The latter, I should really consider a compliment. Because with love, good food (lots of raw food, fruit and vegetables) and regular care, Kikay has become a big, beautiful dog. Her build and silhouette are classic asPin, though, features you see in street dogs in most Asian countries—the pointed ears that stay alert, the long tail to swat at flies, perhaps, and the narrow paws to help them navigate hot roads. These dogs weren’t designed to laze around in beds in air-conditioned rooms—but they certainly deserve to, and learn to do so pretty quickly. (See picture above of my shameless babies.)
I once read that distrust may have become ingrained in the DNA of asPins, after years of being maltreated and slaughtered for pulutan by drunks. I saw it in Kikay, who would tense up every time I hugged her during her first year at home. It was a victory for me when I smothered her once, and for the first time ever, she closed her eyes and sighed to take in all the love.
“I notice they are affectionate with family, but only after trust has been established,” said my friend Dr. Marga de la Rosa Carpio of Vets in Practice. “Otherwise, they are reluctant, reserved and cautious. They have to be socialized early in life. They are independent, not needy, and like to play on their own terms. They are also naturally clean (did you read that, snobs?!!) and require minimal grooming.”
I saw the same hesitation in Kikay’s little brother Kiko (yes, also named after the saint), whom my friend, über animal savior Nice Rodriguez, rescued, along with his four siblings, from under a car in 2016. Like most rescues, they were a filthy, mangy bunch. “Save one boy for me,” I asked Nice, and two months later, she brought me an adorable, beautiful puppy.

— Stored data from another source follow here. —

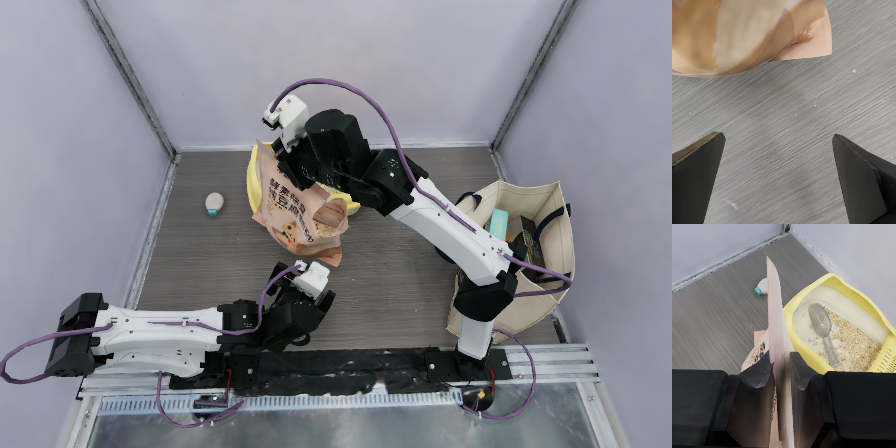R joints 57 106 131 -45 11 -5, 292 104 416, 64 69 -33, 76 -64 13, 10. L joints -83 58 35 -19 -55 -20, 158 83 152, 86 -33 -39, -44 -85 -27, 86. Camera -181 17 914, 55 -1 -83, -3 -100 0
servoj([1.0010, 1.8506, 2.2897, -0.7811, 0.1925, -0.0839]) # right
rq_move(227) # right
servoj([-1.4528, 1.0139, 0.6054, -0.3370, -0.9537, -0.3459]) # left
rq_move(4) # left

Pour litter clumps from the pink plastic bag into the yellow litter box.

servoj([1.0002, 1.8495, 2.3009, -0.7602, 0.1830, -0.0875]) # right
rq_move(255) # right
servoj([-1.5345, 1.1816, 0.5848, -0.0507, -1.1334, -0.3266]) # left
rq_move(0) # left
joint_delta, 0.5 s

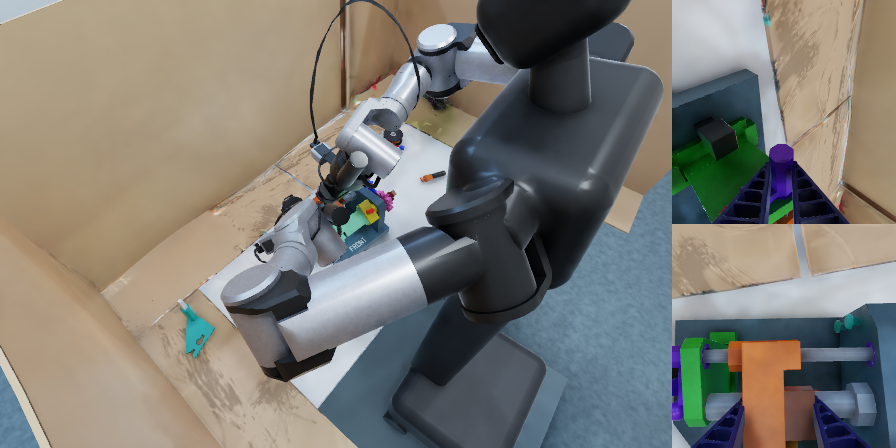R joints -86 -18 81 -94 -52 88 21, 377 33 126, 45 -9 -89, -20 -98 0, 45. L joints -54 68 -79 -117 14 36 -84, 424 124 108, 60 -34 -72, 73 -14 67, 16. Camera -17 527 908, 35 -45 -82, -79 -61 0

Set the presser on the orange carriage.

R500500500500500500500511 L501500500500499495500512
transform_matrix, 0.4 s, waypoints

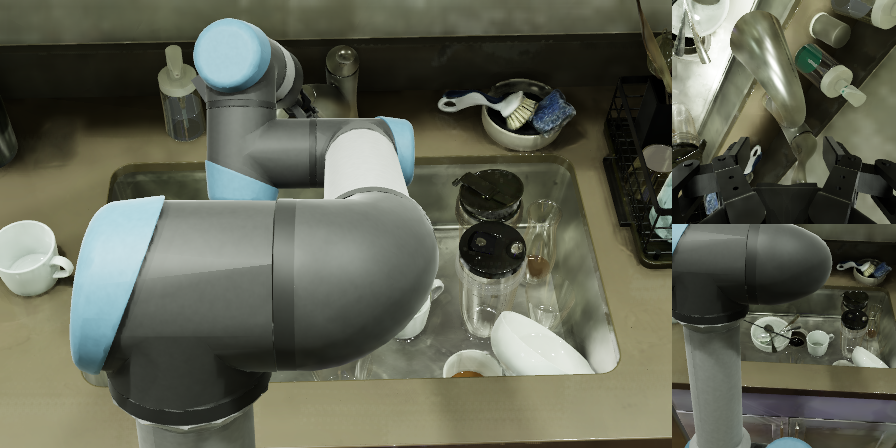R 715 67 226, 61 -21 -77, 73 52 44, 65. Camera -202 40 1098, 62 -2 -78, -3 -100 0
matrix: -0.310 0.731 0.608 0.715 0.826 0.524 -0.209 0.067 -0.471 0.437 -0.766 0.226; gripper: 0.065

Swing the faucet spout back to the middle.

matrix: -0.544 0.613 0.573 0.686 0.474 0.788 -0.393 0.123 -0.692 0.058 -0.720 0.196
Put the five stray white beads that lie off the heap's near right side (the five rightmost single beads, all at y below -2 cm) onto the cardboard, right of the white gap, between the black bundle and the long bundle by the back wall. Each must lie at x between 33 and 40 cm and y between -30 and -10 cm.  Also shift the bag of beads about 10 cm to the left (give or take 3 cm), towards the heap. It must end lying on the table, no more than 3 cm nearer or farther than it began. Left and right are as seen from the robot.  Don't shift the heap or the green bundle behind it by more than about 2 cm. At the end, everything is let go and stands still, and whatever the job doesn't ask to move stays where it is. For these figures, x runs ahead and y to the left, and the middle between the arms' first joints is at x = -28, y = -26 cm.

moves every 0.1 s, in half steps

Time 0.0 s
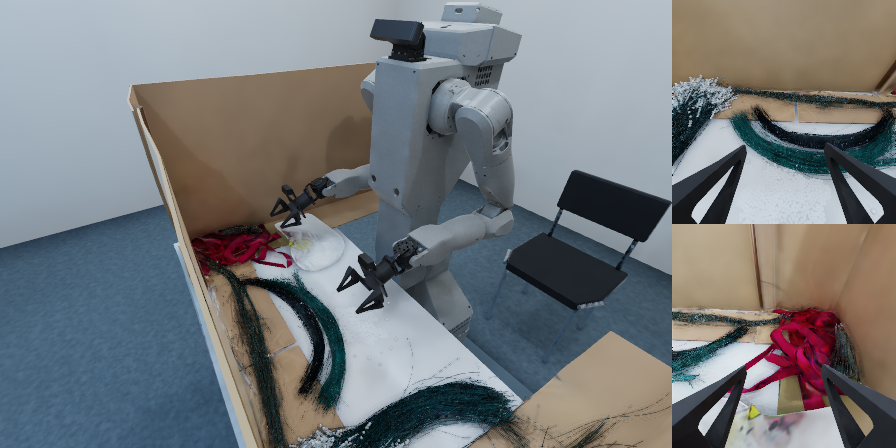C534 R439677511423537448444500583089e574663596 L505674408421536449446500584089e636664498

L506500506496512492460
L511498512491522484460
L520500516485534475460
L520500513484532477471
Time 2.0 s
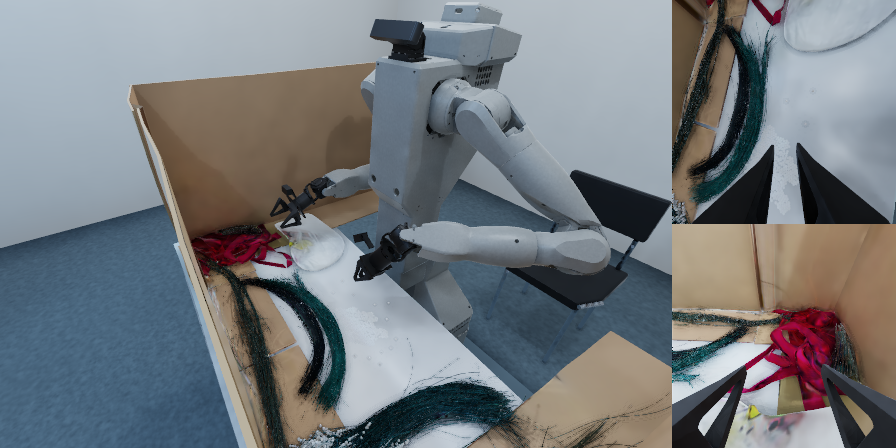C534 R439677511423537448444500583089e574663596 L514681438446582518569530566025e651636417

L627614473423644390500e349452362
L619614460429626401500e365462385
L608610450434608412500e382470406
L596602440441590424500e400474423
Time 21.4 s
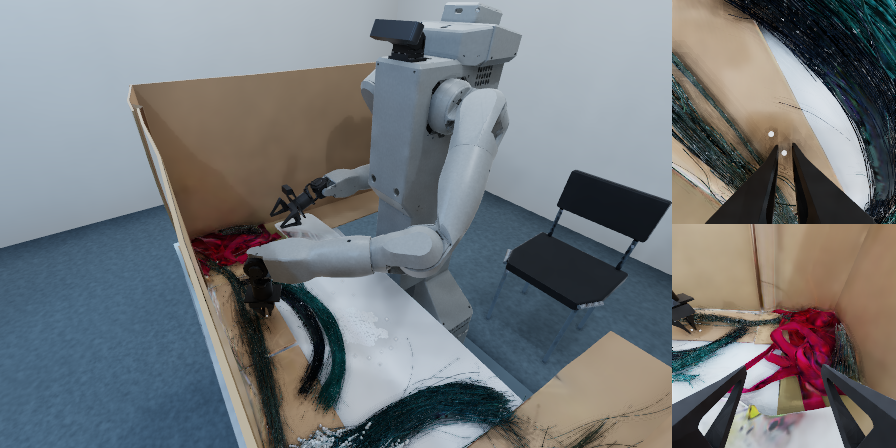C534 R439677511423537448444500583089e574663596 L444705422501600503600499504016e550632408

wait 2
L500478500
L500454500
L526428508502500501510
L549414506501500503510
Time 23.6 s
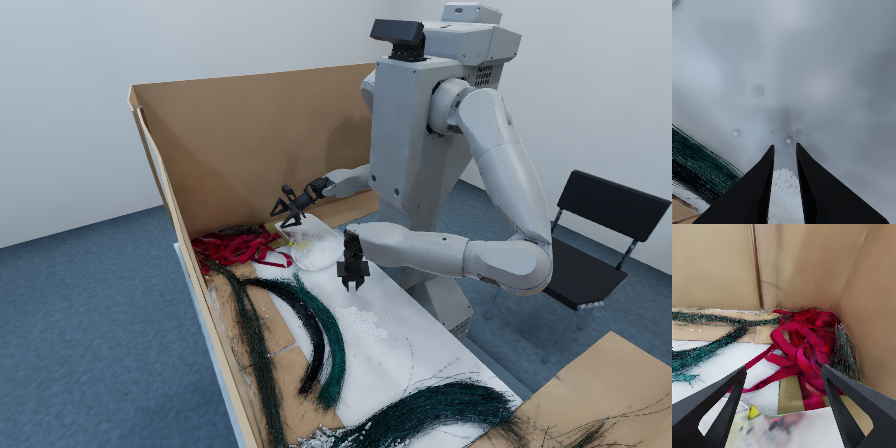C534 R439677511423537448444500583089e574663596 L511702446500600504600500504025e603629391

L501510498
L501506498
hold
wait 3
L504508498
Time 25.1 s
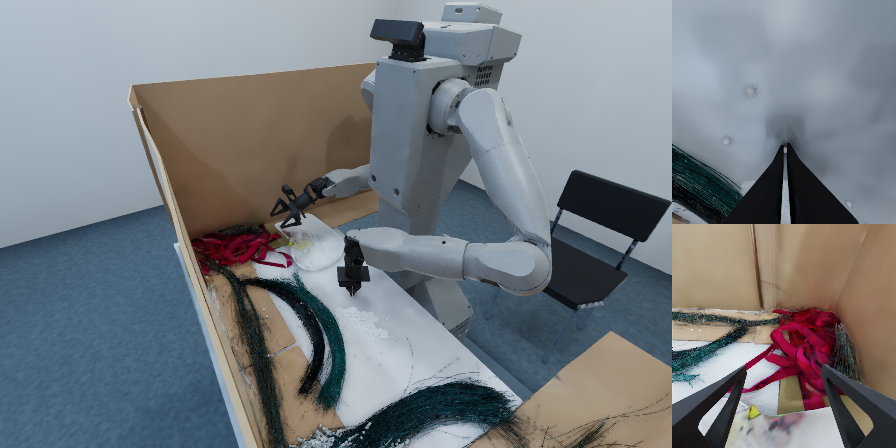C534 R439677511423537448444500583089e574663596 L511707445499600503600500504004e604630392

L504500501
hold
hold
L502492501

Kiko looks more like a mutt, with floppy ears and patches of white (definitely nalahian?), making him as cute and goofy as his Ate Kikay is poised and elegant. Yet he was initially so wary, he actually tried to bite me once when I attempted to leash him—which, I have to admit, hurt my feelings.
Another friend, dog trainer Brad Feliciano, advised, “Dedma lang. No emotion.” And it worked. I whistled and hummed as he growled away, and he never tried to bite me again.
The love worked, too; now Kiko sleeps right beside me, lying between my pillow and the wall, his face inches from mine, snoring away.
Kiko has yet to be “tested,” as it were, but Kikay passed hers with flying colors. The year I was diagnosed with cancer, I had to stand my ground when my doctors insisted my dog stay outside my room. So we compromised by fastidiously cleaning Kikay’s paws and private parts after every walk, and spraying her with organic disinfectant. (It’s a habit that has stayed with us to this day, since both dogs sleep with me.)
Kikay was my sentinel, watching intently as I staggered to the bathroom after chemotherapy; she would often walk in when I sat on the toilet, just to keep me company. She was quiet, gentle, and on her own, opted to sleep near my feet, as if she knew well not to get too close to my face.
I was reminded again that you get the dog you need at different points in your life; Kikay was low-maintenance and had no health issues for the entire year I was under treatment.
Today, I have become such a fan of asPins, I don’t think I’ll ever acquire another pure-bred dog again in my life, simply because many of these literal underdogs need a home. Appreciation has grown in the last few years—PAWS has a strong campaign to “have a heart for asPins,” led by asPin champion Heart Evangelista herself—but they’re still being abused, beaten, euthanized, in large part because people still don’t spay and neuter their pets, and too many stray dogs mean more trouble for asPins.
I try to do my part by taking the best care of my two babies. I now have a 10-year-old senior girl with white hair and the beginnings of cataracts, and a three-year-old adolescent boy with boundless energy.
My idea of happiness is lying in bed, with my little boy beside my pillow and my baby girl draped over my leg.
They’re lucky to have me, friends say. I think it’s the other way around.